Friday, October 1, 2010
Ok, it's Friday night. I'm bored. Stuffed full of CrackerBarrell and ready for bed, yet i'm not willing to call it a night. Got a lot of things on my mind and I can't seem to turn it off. I thought about sleeping with the windows open tonight...I love the fall and late Spring season cause I can do that...Tony doesn't like it much, but as long as he doesn't have that sticky feeling from the humidity he usually gives in..lol. I was hoping one or some, of my grandkids could spend the night with us..at least the evening, but they all had previous plans..so that left Pappy and me to fend for ourselves. So I washed some clothes. Easy and boring enough. Tony decided to go fishing, but came home in just a little bit...said it was too windy, and, he sheepishly tells me, he forgot to put the plug back in the whatever it's called and the boat began to fill with water and the motor that pumps the water out of the whatever it's called came on. He didn't know what was going on at first, then he remembered that he forgot to plug it back up. So he hurriedly takes the boat out of the water, puts the plug back in and comes home. That was the extent of our excitement and even then, I didn't get to be there and him telling me the story wasn't quite as exciting as if I had actually been in the sinking boat with him. I am sure I would have panicked and cause an even bigger commotion than he already had going on all by himself. But I got tickled at him..instead of telling me, or I should say admitting to me, that he forgot to plug the whatever it's called back up and that he had to take the boat out of the water to fix it, so he just came on home..he just said it was too windy to fish..hee hee.

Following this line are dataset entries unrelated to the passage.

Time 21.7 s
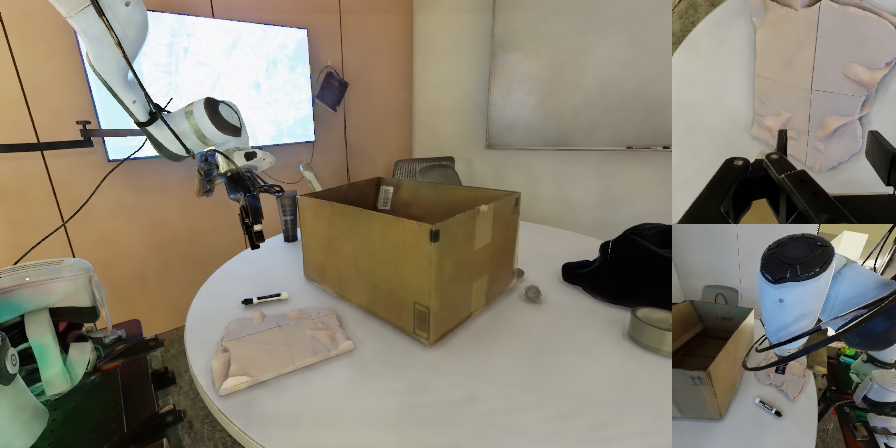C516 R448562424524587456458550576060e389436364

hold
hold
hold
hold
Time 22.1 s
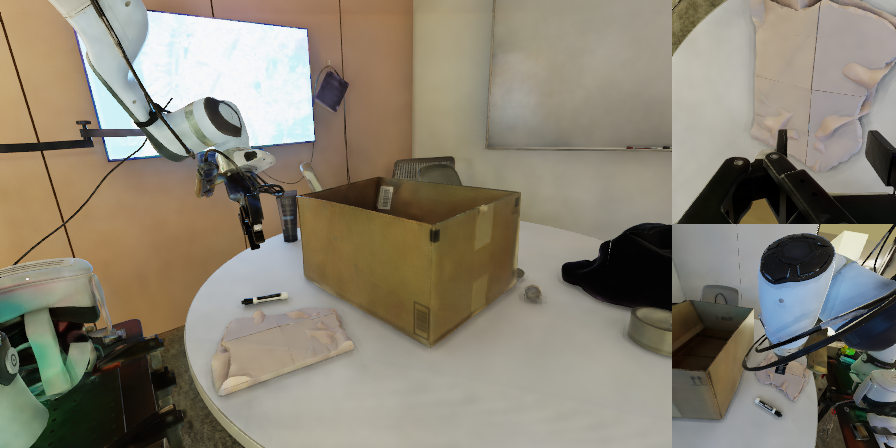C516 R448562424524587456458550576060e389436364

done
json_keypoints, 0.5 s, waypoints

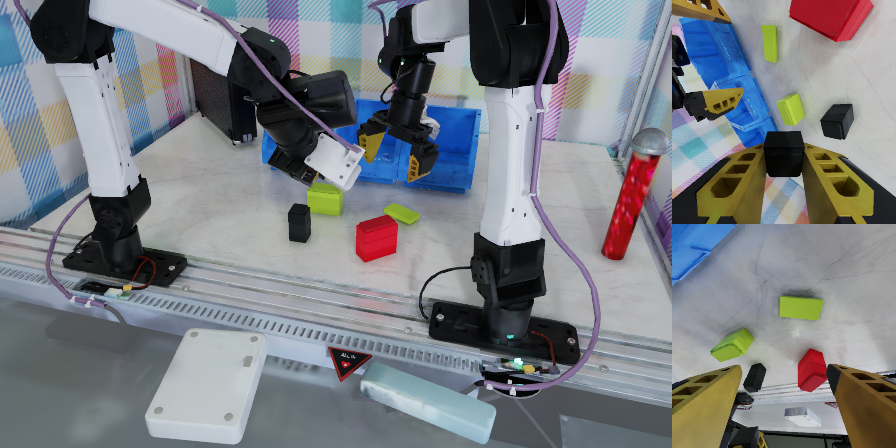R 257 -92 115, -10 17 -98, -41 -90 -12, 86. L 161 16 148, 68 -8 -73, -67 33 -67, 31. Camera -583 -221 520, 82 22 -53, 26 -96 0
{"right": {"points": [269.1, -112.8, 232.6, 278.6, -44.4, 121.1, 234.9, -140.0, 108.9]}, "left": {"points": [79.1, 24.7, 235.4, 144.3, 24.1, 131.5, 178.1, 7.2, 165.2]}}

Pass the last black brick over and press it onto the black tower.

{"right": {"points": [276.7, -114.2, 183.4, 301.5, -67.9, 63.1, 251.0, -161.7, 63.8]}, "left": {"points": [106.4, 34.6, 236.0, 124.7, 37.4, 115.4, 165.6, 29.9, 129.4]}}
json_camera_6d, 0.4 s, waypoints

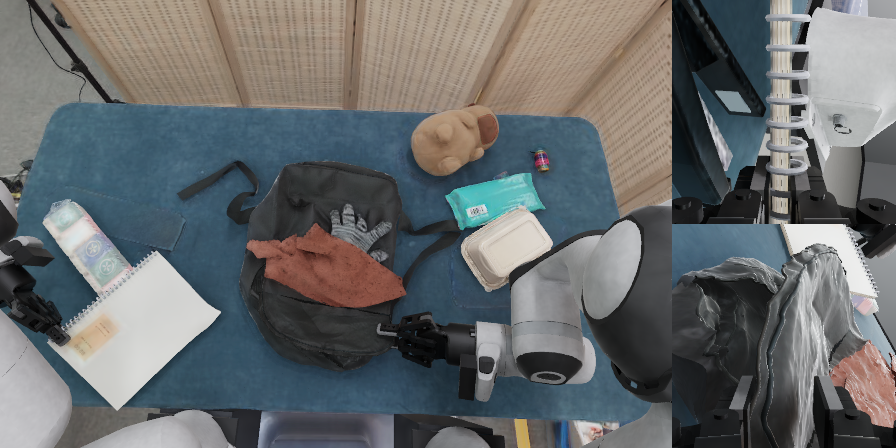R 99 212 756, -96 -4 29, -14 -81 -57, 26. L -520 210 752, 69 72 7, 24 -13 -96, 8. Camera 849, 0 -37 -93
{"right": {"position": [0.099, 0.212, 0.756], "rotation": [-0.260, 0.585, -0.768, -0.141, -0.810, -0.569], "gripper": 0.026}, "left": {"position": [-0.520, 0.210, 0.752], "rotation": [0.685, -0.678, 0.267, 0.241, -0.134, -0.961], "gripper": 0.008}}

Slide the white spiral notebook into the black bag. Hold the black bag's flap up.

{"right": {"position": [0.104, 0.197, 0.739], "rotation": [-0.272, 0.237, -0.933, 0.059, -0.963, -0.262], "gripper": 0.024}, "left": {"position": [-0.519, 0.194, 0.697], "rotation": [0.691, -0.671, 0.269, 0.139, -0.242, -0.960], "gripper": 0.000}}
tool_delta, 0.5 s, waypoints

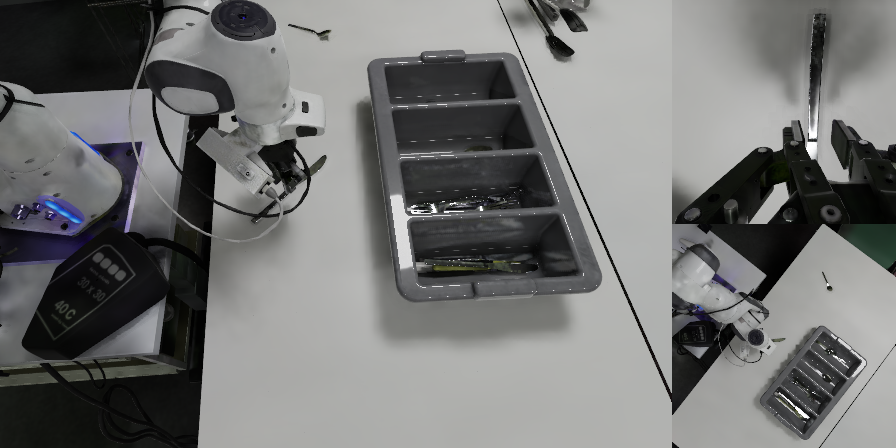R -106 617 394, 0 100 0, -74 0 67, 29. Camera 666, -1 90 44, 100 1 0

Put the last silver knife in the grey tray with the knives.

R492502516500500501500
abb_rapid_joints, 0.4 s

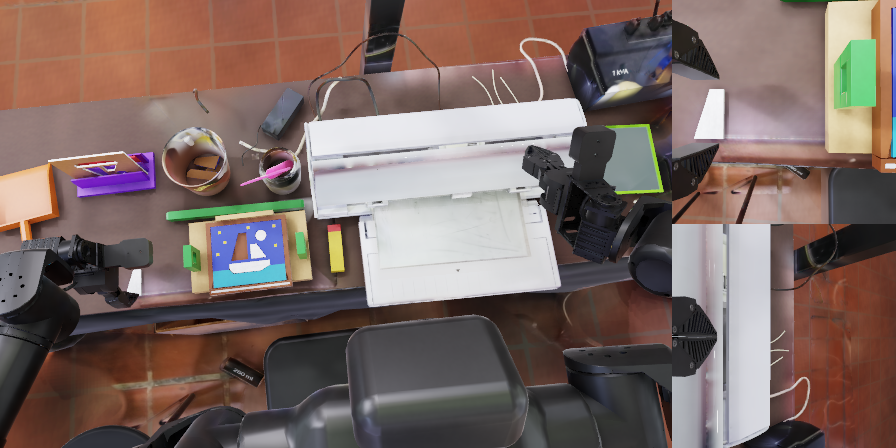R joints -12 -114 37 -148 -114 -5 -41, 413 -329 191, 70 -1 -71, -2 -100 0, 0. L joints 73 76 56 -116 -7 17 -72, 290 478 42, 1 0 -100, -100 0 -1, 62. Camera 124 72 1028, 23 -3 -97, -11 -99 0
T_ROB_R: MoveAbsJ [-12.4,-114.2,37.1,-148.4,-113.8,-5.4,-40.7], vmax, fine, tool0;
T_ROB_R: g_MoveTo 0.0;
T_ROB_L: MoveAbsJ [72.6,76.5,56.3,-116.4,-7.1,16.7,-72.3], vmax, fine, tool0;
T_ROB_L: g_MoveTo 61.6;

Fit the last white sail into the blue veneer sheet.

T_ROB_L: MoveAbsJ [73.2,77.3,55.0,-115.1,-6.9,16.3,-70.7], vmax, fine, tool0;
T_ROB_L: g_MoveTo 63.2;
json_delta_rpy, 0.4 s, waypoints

Actually, it was too windy to be out there, and I was kinda surprised he went to start with. We decided to head on up to CB for a late dinner..beans, cornbread and carrot cake...it was all good...Now i'm here, right back where I started...it's still Friday night and i'm still wishing I could have seen the kids, and bored again...so I thought I would blog a boring story to go along with my nearly perfect, boring night...Tony ruined my chances of a completely boring night, with his boating episode..and I didn't even get to be part of it....oh well....maybe next Friday night he won't mess it up and I can boast of our boringness! ...is that a word??...ugh.